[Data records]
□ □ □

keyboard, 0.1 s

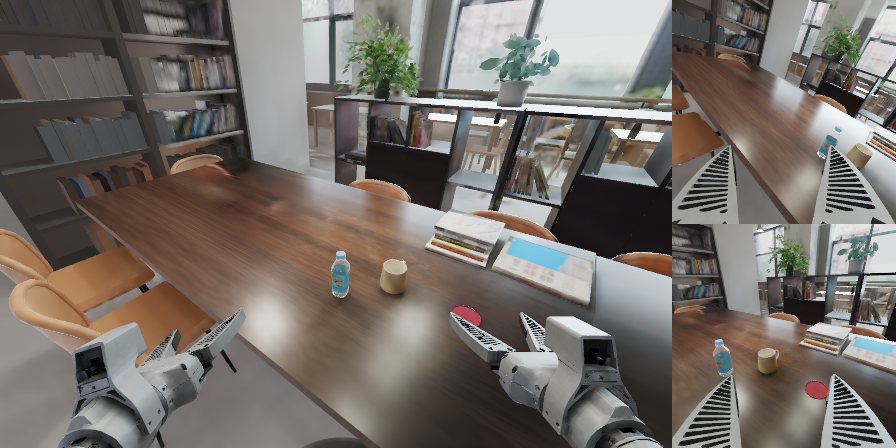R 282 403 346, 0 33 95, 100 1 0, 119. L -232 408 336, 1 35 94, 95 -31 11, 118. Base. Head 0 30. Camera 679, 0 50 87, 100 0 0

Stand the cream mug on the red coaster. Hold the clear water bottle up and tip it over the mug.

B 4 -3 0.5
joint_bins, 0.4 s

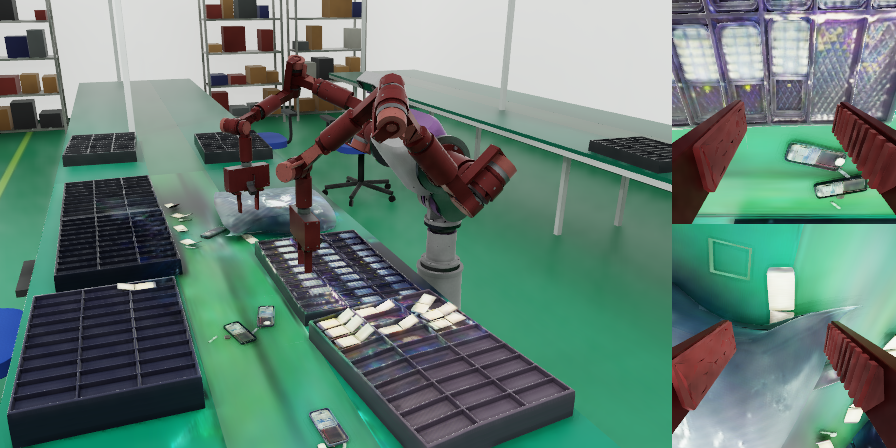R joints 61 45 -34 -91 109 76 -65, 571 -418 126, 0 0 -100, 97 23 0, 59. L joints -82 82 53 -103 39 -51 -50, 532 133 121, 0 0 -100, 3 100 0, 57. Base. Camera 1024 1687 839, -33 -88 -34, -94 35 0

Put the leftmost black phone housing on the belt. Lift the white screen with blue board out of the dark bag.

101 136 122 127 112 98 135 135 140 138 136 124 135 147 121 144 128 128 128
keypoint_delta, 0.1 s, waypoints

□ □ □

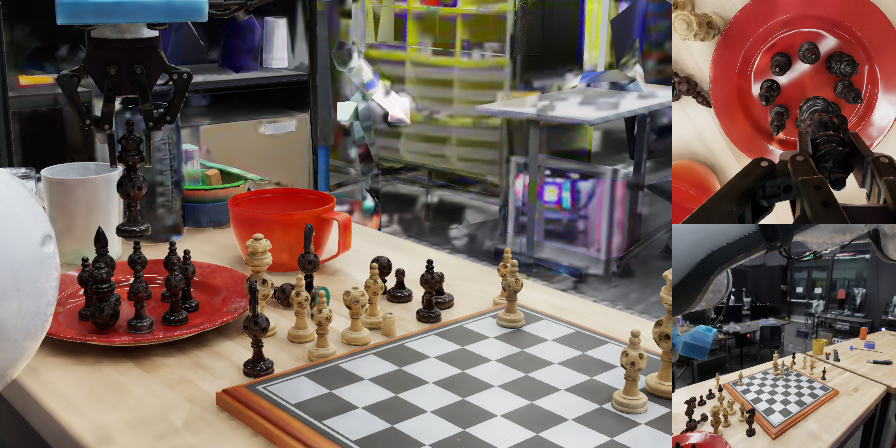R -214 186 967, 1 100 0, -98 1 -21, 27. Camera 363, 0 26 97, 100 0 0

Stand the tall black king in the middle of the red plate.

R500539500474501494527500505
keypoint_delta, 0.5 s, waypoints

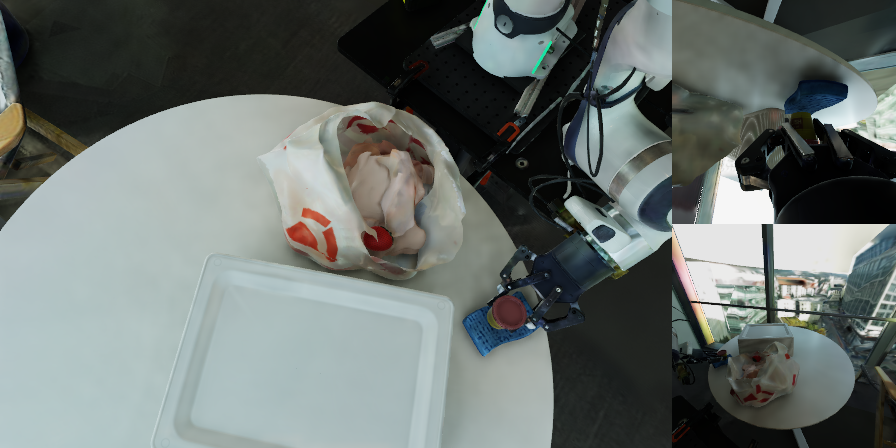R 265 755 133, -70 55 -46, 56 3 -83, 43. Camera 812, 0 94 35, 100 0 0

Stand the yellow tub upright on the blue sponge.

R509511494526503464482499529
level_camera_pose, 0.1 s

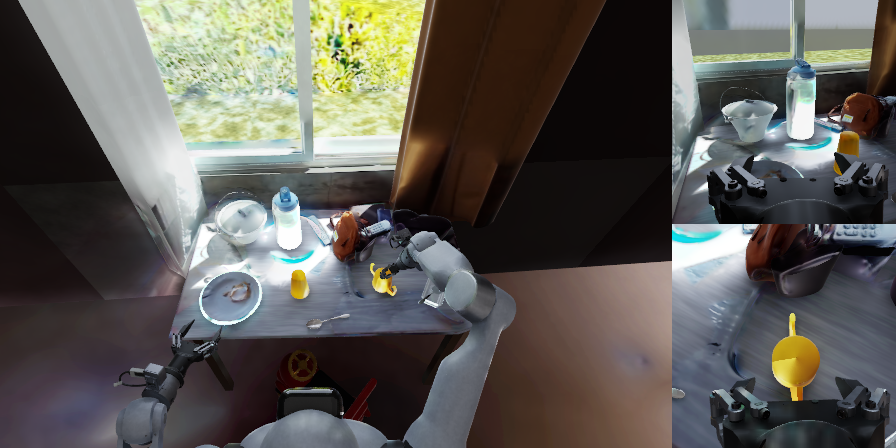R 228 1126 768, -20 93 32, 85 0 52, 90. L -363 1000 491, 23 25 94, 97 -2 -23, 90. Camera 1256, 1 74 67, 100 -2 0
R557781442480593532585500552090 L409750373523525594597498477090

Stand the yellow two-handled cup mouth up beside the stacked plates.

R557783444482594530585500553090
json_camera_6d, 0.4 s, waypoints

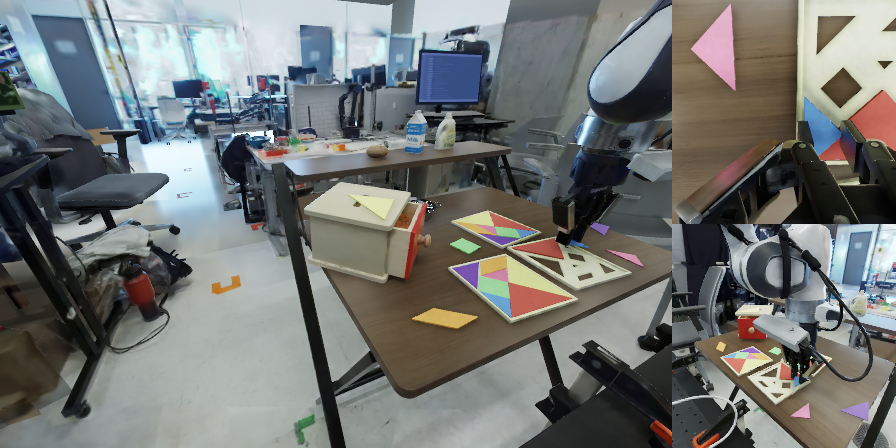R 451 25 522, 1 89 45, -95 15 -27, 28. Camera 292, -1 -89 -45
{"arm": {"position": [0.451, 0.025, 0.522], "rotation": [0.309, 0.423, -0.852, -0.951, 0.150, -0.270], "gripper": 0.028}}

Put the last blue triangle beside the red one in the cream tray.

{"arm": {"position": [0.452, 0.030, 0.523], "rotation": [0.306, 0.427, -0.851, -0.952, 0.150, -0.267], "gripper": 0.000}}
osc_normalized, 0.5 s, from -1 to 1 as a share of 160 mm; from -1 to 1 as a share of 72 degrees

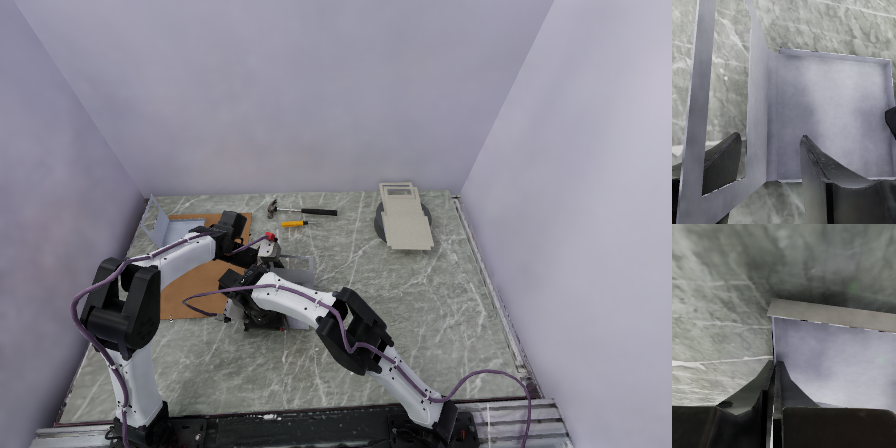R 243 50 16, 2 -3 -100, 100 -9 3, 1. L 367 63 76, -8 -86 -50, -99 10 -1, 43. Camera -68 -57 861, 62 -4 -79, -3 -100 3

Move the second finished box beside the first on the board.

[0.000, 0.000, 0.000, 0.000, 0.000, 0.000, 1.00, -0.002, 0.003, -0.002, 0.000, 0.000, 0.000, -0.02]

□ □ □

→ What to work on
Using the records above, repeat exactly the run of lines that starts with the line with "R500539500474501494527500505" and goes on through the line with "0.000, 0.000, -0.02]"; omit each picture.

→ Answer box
R500539500474501494527500505
keypoint_delta, 0.5 s, waypoints

R 265 755 133, -70 55 -46, 56 3 -83, 43. Camera 812, 0 94 35, 100 0 0

Stand the yellow tub upright on the blue sponge.

R509511494526503464482499529
level_camera_pose, 0.1 s

R 228 1126 768, -20 93 32, 85 0 52, 90. L -363 1000 491, 23 25 94, 97 -2 -23, 90. Camera 1256, 1 74 67, 100 -2 0
R557781442480593532585500552090 L409750373523525594597498477090

Stand the yellow two-handled cup mouth up beside the stacked plates.

R557783444482594530585500553090
json_camera_6d, 0.4 s, waypoints

R 451 25 522, 1 89 45, -95 15 -27, 28. Camera 292, -1 -89 -45
{"arm": {"position": [0.451, 0.025, 0.522], "rotation": [0.309, 0.423, -0.852, -0.951, 0.150, -0.270], "gripper": 0.028}}

Put the last blue triangle beside the red one in the cream tray.

{"arm": {"position": [0.452, 0.030, 0.523], "rotation": [0.306, 0.427, -0.851, -0.952, 0.150, -0.267], "gripper": 0.000}}
osc_normalized, 0.5 s, from -1 to 1 as a share of 160 mm; from -1 to 1 as a share of 72 degrees

R 243 50 16, 2 -3 -100, 100 -9 3, 1. L 367 63 76, -8 -86 -50, -99 10 -1, 43. Camera -68 -57 861, 62 -4 -79, -3 -100 3

Move the second finished box beside the first on the board.

[0.000, 0.000, 0.000, 0.000, 0.000, 0.000, 1.00, -0.002, 0.003, -0.002, 0.000, 0.000, 0.000, -0.02]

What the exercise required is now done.